A redação da Lei nº 9.610/98 outorga proteção autoral a obras intelectuais “oriundas das criações do espírito”, o que impede a atribuição de autoria a sistemas de inteligência artificial, os quais, naturalmente, carecem de espírito. 

Ainda, o autor é conceituado nesta mesma lei como “a pessoa física criadora de obra literária, artística ou científica”. Dessa forma, a doutrina majoritária no Brasil entende que obras criadas por IA não são passíveis de proteção autoral.
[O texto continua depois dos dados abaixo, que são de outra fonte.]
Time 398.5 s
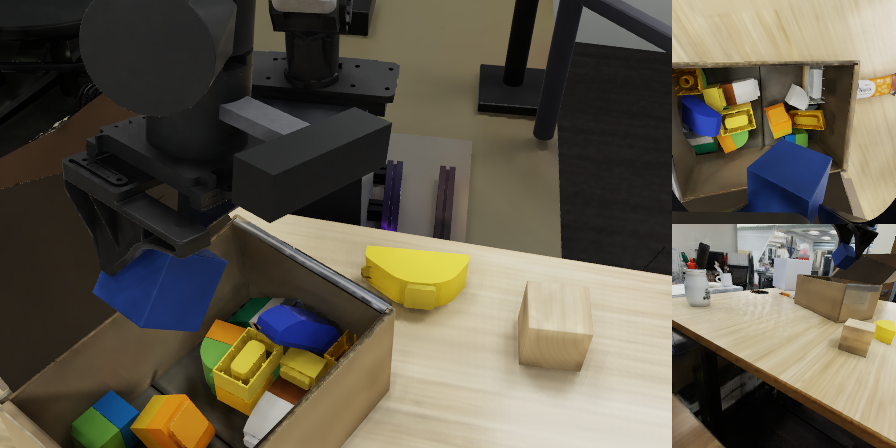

Contudo, persiste a discussão sobre a eventual proteção, dependendo da quantidade de conteúdo protegido por direito autoral utilizado na produção de material pela IA. Imaginemos, por exemplo, a utilização da IA para produzir figuras de personagens famosos de desenhos animados ou até mesmo para criar uma fotografia utilizando o rosto de uma celebridade. Naturalmente, parece inapropriado que essa utilização seja completamente imune à proteção do direito autoral. 

A legislação

O Projeto de Lei apresentado pelo deputado Aureo Ribeiro (PL1473/23) busca obrigar empresas que operam sistemas de inteligência artificial a disponibilizar ferramentas que permitam aos autores restringir o uso de seus materiais pelos algoritmos. 

Contudo, a viabilidade técnica para implementar tais controles permanece uma incógnita, dada a natureza opaca das IAs, frequentemente referidas como “caixas-pretas”, e à massiva quantidade de dados utilizada para treinar uma IA.  

Diante desse quadro, a sociedade se encontra em uma encruzilhada, equilibrando a necessidade de preservar a originalidade e a propriedade intelectual com a inovação trazida pela inteligência artificial. A questão central permanece: como conciliar a proteção de direitos autorais com a natureza evolutiva e desafiadora da IA? 

Em última análise, o desafio é encontrar soluções éticas e jurídicas que garantam a justa compensação aos criadores, ao mesmo tempo em que fomentam o desenvolvimento tecnológico. O futuro da proteção de direitos autorais no cenário da IA dependerá, em grande parte, da capacidade da sociedade e da legislação evoluírem em sincronia com os avanços tecnológicos, alcançando um equilíbrio que promova a inovação responsável e respeite as contribuições humanas para a criação artística.